For example, the following queries can be handled with a Disjoint Set Union (DSU).

• Type \(a\): add an undirected edge between vertices \(u\) and \(v\).
• Type \(b\): determine if vertex \(v\) is reachable from vertex \(u\) via edges.

Can we solve the original problem with DSU as well?

It is sufficient to maintain the following value for each connected component:

• the number of black vertices contained in the connected component.
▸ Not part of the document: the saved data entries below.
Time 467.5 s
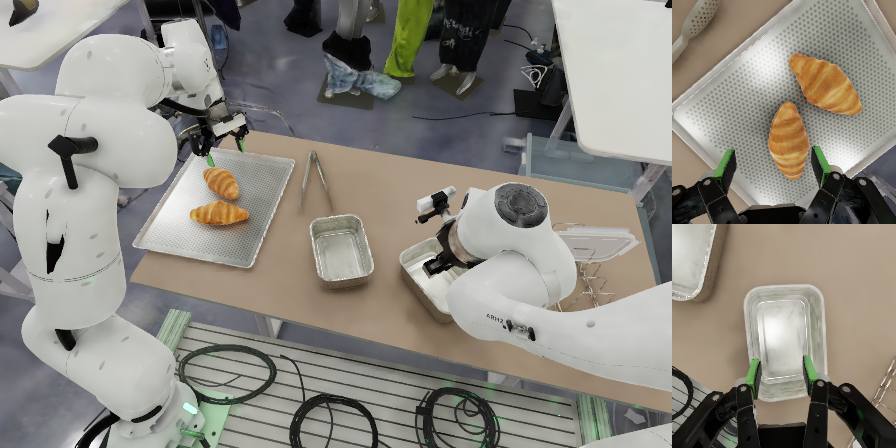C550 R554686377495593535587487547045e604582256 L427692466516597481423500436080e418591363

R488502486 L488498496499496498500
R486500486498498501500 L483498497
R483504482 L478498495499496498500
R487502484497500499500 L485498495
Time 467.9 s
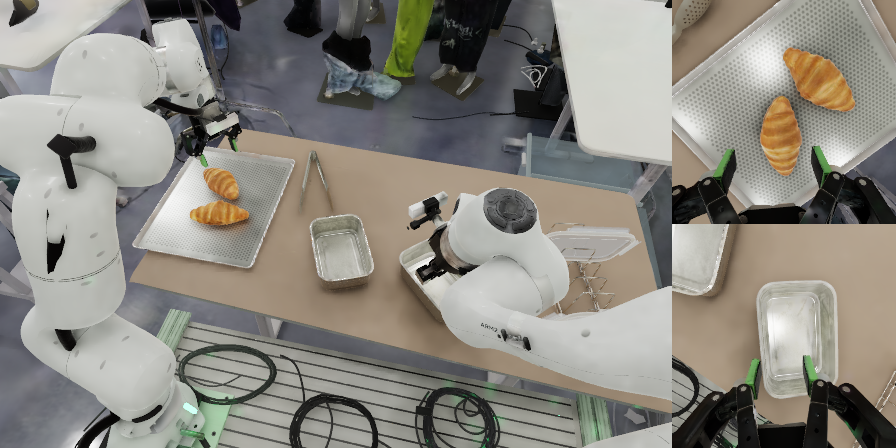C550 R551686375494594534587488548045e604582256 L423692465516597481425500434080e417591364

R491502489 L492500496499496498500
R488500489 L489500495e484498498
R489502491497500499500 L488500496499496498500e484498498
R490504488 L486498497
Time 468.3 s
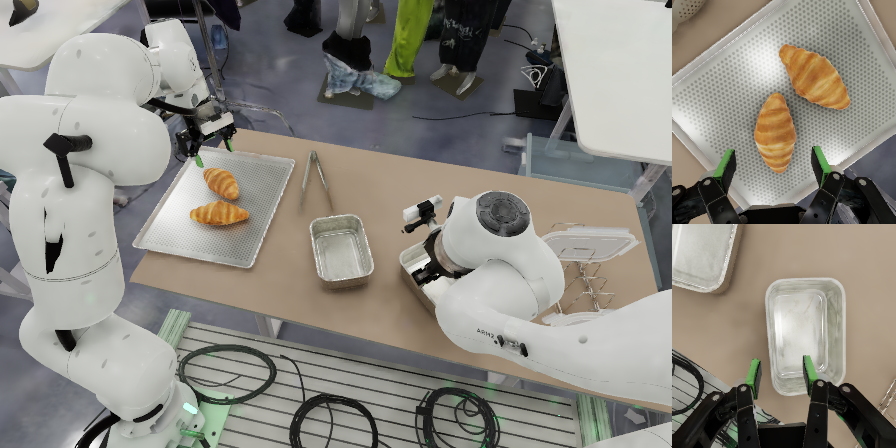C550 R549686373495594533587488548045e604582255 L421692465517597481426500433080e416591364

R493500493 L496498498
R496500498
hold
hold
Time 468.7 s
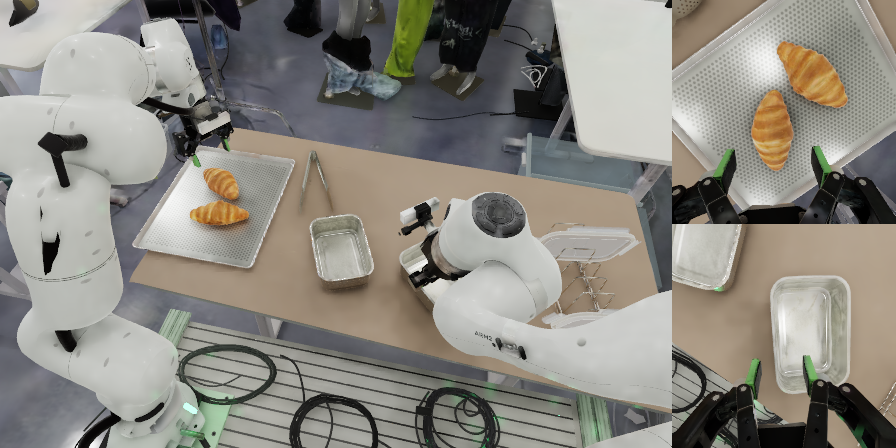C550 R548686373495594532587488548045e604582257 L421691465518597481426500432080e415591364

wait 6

Based on this information, type-\(3\) queries can be answered by checking if that connected component contains at least one black vertex.

Sample code (C++):

#include<bits/stdc++.h>
#include<atcoder/dsu>

using namespace std;
using namespace atcoder;

int main(){
  int n,q;
  cin >> n >> q;
  dsu d(n+1);
  vector<int> c(n+1,0);
  vector<int> s(n+1,0);

  while(q--){
    int typ;
    cin >> typ;
    if(typ==1){
      int u,v;
      cin >> u >> v;
      u=d.leader(u);
      v=d.leader(v);
      if(u!=v){
        d.merge(u,v);
        int w=d.leader(u);
        s[w]=s[u]+s[v];
        s[u^v^w]=0;
      }
    }
    else if(typ==2){
      int u;
      cin >> u;
      s[d.leader(u)]-=c[u];
      c[u]^=1;
      s[d.leader(u)]+=c[u];
    }
    else{
      int u;
      cin >> u;
      if(s[d.leader(u)]){cout << "Yes\n";}
      else{cout << "No\n";}
    }
  }
  return 0;
}